Viruses and Bacteria as Weapons
In the grand scheme of murder, knives and guns pale in comparison to the instruments death that are nearly invisible to the human eye. Long before man shaped the first stone into a weapon, viruses and bacteria silently killed humans and animals alike. These tiny but deadly organisms can shut down the body’s entire operating system, and they can destroy every single organ in the body.
A terrorist attack involving deadly viruses and bacteria is a threat that looms over the heads of government officials. After all, a single, minute particle of either of the killer bugs, such as anthrax, botulism, tularemia, bubonic plague, ricin, ebola, and hantavirus, can be easily cultured and multiplied many times over. This process can be performed in any home in the country with minimal time, training, and equipment.
How easy? Well, a potential terrorist could simply order a starter bug from a laboratory supply company (a reference lab), much like a reader orders a book from Amazon. The bug is shipped to the buyer as a freeze-dried sample in the regular U.S. mail, or with any of the other popular shipping companies.

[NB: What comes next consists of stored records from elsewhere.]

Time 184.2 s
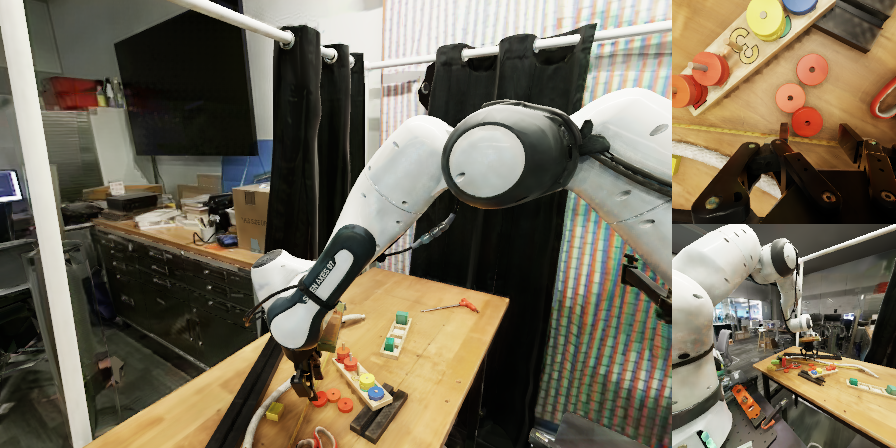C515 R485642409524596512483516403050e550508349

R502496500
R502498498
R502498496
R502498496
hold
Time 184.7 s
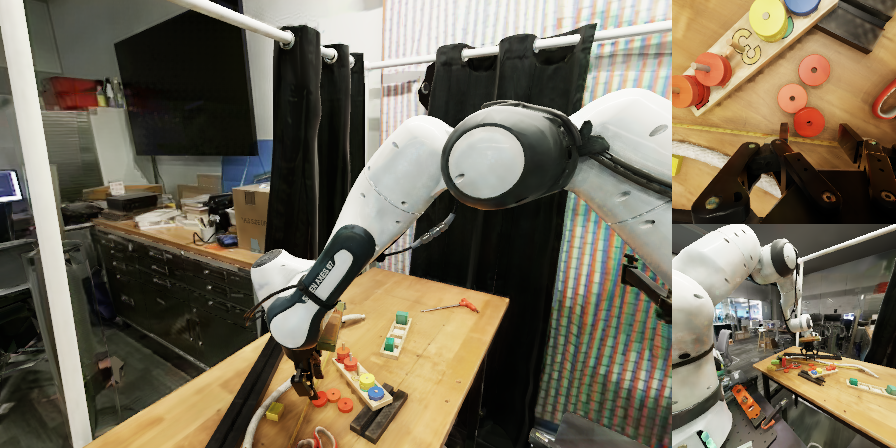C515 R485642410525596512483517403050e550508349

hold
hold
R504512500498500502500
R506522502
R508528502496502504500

Frozen “bugs” are easily shipped via regular mail services
Of course, reference lab customers must have proper credentials to place an order for anthrax. However, packages could easily be intercepted by people with ill-intentions against the U.S. and its citizens. And, how difficult would it be for a potential terrorist to gain employment in the biotech industry (new drug discovery)? This is a field that’s comprised of scientists who work with these bugs on a daily basis with very little accountability, if any, in many instances. Many of these science-folks come to us from other countries and would be virtually undetectable as terrorists until it was too late. And, if all else failed for the terrorist, he could find the bacteria in its natural environment, growing naturally on dead plant material and in fresh water or rainwater.
Anthrax is caused by a spore-forming bacteria, Bacillus anthracis. Humans can become infected through skin contact, ingestion or inhalation of spores from infected animals or animal products. Anthrax can be delivered as a powder, such as in the cases of the letters mailed to U.S. officials. However, a better, more deadly method of delivery would be in aerosol form. Once the bacteria are inhaled, the disease progresses so rapidly that, once the symptoms began to appear, it would most likely be too late to prevent the victim’s death.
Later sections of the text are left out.